The idea that stars pulsate first appeared in 1879. Since then, astronomers have discovered and described many types of pulsating stars. For example, stars similar to the Sun but already in the final stages of their lives are called red giants. These are cool stars that, as they expand, engulf nearby planets and simultaneously lose mass due to strong stellar winds. Many red giants pulsate, causing regular changes in their brightness – such stars are called “long-period variables” (LPVs). Another intriguing type of pulsating stars are the so-called BLAPs – hot pulsating stars. Thanks to observations within the OGLE project, many mysteries connected with variable stars have been clarified.

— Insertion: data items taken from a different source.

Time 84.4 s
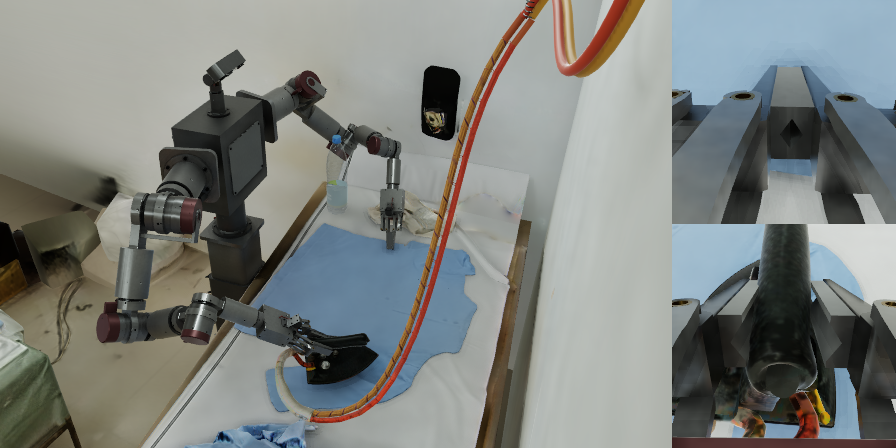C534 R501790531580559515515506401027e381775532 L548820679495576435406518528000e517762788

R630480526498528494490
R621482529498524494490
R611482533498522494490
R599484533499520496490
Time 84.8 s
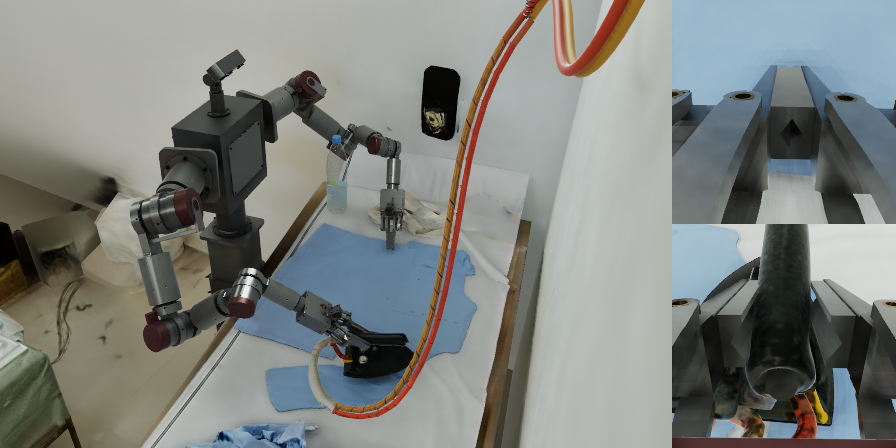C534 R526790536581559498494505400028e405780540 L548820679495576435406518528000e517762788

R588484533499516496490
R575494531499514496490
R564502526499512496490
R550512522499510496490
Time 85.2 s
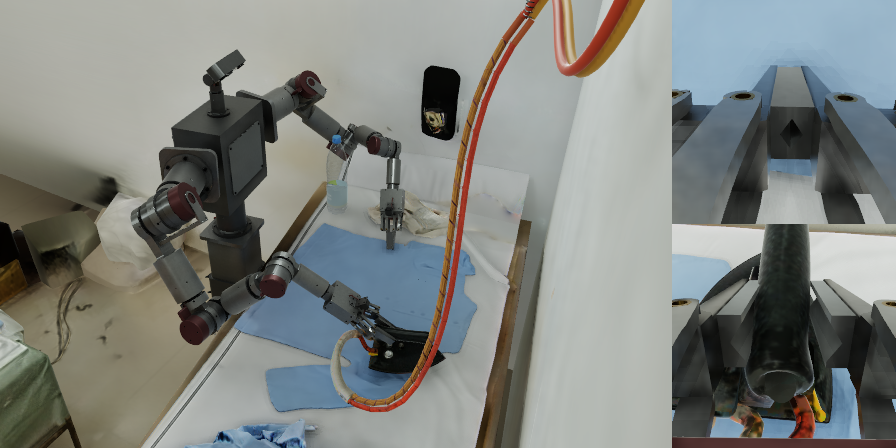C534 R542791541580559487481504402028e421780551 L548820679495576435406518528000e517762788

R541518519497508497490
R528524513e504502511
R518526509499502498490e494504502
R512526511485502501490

Researchers from the Astronomical Observatory of the University of Warsaw solved a nearly century-old puzzle concerning the so-called Long Secondary Periods (LSPs) in variable red giants (LPVs). About 30% of bright red giants exhibit additional variability with periods several times longer than their pulsations. Explaining this process had long been difficult – hypotheses included non-radial oscillations, convection, dust ejections, or dark spots, but none could account for all observations. Using data collected by the OGLE project, scientists examined a sample of 16,000 LSP stars. Crucial information came from NASA’s WISE telescope, which observes the sky in infrared light.

By comparing OGLE’s optical data with WISE’s infrared data, scientists discovered an additional brightness minimum visible only in the infrared. This was explained by the presence of an object orbiting close to the red giant’s surface, surrounded by a dust cloud that obscures the star once per orbit, causing the primary minimum. Dust heated to about 1000–1500 K emits infrared radiation, and its occultation by the star produces a secondary minimum in that spectral range. The companions of red giants shrouded in these dusty clouds are most often brown dwarfs – bodies with masses between those of planets and stars. They were probably once planets orbiting at larger distances but increased their mass by accreting material lost by the star through stellar winds. This discovery opens new possibilities for studying the evolution and distribution of planetary systems in our own and other galaxies.

Thanks to the OGLE project’s regular monitoring of hundreds of millions of stars in the Milky Way, thousands of new variable objects have been discovered, including previously unknown types. Among them are mysterious hot pulsating stars. Their surface temperatures are about five times higher than that of the Sun. These objects have been named BLAPs (Blue Large-Amplitude Pulsators). Their remarkable feature is that they change their brightness by 40% in just about half an hour, despite being nearly the size of the Sun. The internal structure and origin of these stars remain unknown nearly a decade after their discovery. To date, almost two hundred BLAPs have been identified, 90% of which were found thanks to OGLE data.